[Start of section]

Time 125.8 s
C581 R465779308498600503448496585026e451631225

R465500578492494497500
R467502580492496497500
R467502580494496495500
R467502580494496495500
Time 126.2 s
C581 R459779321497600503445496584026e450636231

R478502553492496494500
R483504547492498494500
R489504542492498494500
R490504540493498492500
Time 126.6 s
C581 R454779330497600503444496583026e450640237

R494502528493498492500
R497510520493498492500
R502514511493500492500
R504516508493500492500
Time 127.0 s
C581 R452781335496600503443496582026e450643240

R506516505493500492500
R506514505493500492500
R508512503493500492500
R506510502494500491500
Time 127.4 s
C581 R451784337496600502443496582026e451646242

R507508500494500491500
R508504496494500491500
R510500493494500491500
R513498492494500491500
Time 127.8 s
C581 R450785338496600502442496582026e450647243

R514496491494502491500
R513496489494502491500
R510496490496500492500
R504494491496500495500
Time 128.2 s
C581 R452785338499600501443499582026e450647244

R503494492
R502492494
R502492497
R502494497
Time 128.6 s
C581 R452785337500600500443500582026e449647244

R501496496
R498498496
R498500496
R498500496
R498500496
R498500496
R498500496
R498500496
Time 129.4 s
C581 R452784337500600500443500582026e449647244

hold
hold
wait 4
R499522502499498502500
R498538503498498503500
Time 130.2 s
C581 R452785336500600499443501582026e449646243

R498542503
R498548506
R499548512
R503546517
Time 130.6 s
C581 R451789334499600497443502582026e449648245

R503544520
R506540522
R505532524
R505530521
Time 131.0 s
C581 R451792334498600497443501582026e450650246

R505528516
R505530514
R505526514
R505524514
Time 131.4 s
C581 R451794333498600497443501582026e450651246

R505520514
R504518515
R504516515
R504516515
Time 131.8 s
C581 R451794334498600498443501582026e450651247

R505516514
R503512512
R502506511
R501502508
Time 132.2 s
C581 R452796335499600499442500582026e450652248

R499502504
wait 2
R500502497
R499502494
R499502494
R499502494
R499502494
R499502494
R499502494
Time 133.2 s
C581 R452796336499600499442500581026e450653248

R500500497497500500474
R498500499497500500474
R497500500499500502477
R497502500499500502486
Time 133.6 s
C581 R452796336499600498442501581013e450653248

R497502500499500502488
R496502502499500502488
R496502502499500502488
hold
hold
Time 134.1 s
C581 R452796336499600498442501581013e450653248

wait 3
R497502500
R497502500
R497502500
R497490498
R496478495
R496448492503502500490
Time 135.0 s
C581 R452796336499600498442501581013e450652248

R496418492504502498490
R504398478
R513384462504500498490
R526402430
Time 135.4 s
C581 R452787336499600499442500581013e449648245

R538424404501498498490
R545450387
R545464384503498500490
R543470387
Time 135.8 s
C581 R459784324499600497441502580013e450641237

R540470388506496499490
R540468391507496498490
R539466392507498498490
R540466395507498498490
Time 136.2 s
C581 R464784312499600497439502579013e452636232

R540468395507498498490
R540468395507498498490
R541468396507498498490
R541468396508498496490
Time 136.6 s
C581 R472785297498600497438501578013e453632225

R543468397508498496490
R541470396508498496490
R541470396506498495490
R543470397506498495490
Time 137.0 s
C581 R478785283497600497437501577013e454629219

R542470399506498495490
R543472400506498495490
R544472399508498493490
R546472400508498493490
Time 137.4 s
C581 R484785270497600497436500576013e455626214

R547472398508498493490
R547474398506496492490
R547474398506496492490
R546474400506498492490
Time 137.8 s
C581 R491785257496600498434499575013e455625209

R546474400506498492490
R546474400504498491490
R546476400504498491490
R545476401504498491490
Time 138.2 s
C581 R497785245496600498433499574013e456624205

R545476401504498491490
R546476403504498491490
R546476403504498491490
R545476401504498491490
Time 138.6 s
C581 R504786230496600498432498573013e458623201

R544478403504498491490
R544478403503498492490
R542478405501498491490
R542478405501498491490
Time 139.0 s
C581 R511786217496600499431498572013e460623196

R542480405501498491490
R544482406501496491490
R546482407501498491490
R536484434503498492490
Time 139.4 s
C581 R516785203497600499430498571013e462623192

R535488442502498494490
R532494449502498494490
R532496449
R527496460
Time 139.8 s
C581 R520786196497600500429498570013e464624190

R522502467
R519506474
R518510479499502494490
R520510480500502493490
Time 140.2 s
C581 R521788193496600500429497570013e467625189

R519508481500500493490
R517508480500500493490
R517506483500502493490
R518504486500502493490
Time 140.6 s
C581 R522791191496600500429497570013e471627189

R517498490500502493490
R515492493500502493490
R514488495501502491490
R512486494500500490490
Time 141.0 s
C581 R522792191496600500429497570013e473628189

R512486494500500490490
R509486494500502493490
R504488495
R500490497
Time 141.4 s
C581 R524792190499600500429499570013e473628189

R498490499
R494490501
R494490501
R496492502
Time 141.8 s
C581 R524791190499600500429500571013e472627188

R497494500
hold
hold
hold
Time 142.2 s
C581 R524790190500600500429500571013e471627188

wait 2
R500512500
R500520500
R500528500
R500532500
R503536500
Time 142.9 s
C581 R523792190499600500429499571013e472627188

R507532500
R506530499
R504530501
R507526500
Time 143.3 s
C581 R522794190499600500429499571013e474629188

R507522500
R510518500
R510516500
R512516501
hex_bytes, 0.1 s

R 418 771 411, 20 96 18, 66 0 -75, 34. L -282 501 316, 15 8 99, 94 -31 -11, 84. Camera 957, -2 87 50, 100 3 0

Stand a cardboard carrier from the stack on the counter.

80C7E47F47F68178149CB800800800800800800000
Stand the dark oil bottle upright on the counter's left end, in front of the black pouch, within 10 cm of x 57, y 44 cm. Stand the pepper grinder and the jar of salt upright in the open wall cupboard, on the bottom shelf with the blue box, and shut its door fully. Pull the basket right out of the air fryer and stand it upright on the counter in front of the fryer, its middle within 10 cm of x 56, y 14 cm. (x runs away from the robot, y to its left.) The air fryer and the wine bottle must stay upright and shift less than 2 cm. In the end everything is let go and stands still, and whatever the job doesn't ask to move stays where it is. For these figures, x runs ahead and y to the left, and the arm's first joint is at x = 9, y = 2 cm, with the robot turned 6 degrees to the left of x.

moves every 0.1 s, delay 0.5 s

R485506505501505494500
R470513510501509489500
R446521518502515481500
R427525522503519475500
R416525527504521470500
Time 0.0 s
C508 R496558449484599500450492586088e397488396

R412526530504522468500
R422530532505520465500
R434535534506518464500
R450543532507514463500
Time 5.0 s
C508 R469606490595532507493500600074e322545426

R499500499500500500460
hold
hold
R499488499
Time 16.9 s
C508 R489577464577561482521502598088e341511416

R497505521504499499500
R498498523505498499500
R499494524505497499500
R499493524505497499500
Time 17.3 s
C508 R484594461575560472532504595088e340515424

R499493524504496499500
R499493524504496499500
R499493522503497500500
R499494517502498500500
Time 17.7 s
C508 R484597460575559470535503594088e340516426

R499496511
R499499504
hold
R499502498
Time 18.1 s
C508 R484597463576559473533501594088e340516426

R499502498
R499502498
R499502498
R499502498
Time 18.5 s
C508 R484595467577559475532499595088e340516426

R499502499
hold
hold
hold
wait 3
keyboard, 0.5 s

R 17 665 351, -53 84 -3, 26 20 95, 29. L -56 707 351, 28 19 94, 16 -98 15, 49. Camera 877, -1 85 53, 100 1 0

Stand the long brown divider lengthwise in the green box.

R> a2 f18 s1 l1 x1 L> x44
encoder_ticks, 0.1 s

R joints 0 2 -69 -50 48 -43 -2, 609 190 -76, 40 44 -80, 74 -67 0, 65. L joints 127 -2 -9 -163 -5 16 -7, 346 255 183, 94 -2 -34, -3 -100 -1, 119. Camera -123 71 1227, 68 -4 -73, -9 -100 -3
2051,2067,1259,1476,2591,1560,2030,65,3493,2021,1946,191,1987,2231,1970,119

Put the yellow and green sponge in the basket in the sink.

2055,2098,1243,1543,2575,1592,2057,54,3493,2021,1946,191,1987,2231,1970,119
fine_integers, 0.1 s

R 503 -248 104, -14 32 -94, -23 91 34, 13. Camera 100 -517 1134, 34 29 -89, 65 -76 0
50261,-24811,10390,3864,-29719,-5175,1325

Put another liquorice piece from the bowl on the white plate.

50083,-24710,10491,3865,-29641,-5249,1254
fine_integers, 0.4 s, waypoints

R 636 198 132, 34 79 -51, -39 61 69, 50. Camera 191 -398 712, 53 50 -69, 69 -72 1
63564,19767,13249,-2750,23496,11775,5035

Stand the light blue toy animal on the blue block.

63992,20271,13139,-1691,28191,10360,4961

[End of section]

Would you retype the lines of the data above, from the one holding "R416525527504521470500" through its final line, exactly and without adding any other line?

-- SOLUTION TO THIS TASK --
R416525527504521470500
Time 0.0 s
C508 R496558449484599500450492586088e397488396

R412526530504522468500
R422530532505520465500
R434535534506518464500
R450543532507514463500
Time 5.0 s
C508 R469606490595532507493500600074e322545426

R499500499500500500460
hold
hold
R499488499
Time 16.9 s
C508 R489577464577561482521502598088e341511416

R497505521504499499500
R498498523505498499500
R499494524505497499500
R499493524505497499500
Time 17.3 s
C508 R484594461575560472532504595088e340515424

R499493524504496499500
R499493524504496499500
R499493522503497500500
R499494517502498500500
Time 17.7 s
C508 R484597460575559470535503594088e340516426

R499496511
R499499504
hold
R499502498
Time 18.1 s
C508 R484597463576559473533501594088e340516426

R499502498
R499502498
R499502498
R499502498
Time 18.5 s
C508 R484595467577559475532499595088e340516426

R499502499
hold
hold
hold
wait 3
keyboard, 0.5 s

R 17 665 351, -53 84 -3, 26 20 95, 29. L -56 707 351, 28 19 94, 16 -98 15, 49. Camera 877, -1 85 53, 100 1 0

Stand the long brown divider lengthwise in the green box.

R> a2 f18 s1 l1 x1 L> x44
encoder_ticks, 0.1 s

R joints 0 2 -69 -50 48 -43 -2, 609 190 -76, 40 44 -80, 74 -67 0, 65. L joints 127 -2 -9 -163 -5 16 -7, 346 255 183, 94 -2 -34, -3 -100 -1, 119. Camera -123 71 1227, 68 -4 -73, -9 -100 -3
2051,2067,1259,1476,2591,1560,2030,65,3493,2021,1946,191,1987,2231,1970,119

Put the yellow and green sponge in the basket in the sink.

2055,2098,1243,1543,2575,1592,2057,54,3493,2021,1946,191,1987,2231,1970,119
fine_integers, 0.1 s

R 503 -248 104, -14 32 -94, -23 91 34, 13. Camera 100 -517 1134, 34 29 -89, 65 -76 0
50261,-24811,10390,3864,-29719,-5175,1325

Put another liquorice piece from the bowl on the white plate.

50083,-24710,10491,3865,-29641,-5249,1254
fine_integers, 0.4 s, waypoints

R 636 198 132, 34 79 -51, -39 61 69, 50. Camera 191 -398 712, 53 50 -69, 69 -72 1
63564,19767,13249,-2750,23496,11775,5035

Stand the light blue toy animal on the blue block.

63992,20271,13139,-1691,28191,10360,4961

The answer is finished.